In some ways, Mom is right. I can leave a damaging wake. Look how much sadness I caused to all of my friends.

“Is Wes here?” May asks. I check my cell to see if he's responded to a text I sent him this afternoon.

ME: You are coming to Tank's party right?

“I don't know. He hasn't written me back yet.”

I look at the little time stamp on the text. At 3:15, I didn't remember anything about the last year and then at 4:12, I was sitting on the floor with the planetarium swirling around my room.

“Penny!” Tank cries. He comes out from the kitchen with Kylie riding on his back. She jumps down and hugs me. I inhale her familiar rose perfume and when I pull away I use my hand and pretend it's a microphone. I hold it up to Tank's mouth for an “interview.”
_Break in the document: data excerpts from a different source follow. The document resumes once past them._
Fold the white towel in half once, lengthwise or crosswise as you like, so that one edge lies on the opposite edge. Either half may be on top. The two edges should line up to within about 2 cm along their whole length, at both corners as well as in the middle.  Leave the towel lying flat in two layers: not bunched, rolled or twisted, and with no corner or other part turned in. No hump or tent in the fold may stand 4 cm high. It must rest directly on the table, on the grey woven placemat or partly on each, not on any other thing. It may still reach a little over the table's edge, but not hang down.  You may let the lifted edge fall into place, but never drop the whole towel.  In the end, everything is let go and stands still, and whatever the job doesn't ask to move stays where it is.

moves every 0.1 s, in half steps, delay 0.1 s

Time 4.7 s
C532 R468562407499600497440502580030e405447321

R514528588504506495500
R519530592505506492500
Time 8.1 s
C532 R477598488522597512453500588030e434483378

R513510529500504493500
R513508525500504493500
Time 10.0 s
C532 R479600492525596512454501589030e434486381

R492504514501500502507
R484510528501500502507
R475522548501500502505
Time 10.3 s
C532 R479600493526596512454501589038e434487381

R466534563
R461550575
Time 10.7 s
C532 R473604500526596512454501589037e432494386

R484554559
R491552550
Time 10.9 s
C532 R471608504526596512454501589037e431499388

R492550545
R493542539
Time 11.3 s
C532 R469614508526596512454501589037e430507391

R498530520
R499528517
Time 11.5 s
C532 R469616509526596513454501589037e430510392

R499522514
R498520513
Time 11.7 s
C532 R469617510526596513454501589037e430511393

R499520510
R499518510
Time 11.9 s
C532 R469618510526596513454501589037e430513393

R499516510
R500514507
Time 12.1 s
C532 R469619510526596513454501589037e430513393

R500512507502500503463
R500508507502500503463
“Tell me, Tank. How does it feel to have the key cast members from this year's
Midsummer Night's Dream
here at
your
party.”

Kylie smiles bigger than I've seen her smile in weeks.

I hold the microphone under his mouth. “Well, Richard Lewis has made me feel like a tool because I've realized I can't dance.”

“No, you can't!” Richard cries from the kitchen where he and Panda are reenacting a scene from the play for some of the people in there. I can tell it's from a scene where Bottom has been changed into a donkey. Tank lifts me up and hugs me and when he puts me down says, “It's good to have you back, Berne.”

I glance back at my friends in the kitchen. May has joined Richard and Panda. I check my cell once more for Wes, but there's nothing. Over their heads, I see a glass door looking out to the patio and backyard. I want to go down to the pool. I can't even explain why, but I want to go to the site where I nearly lost my life.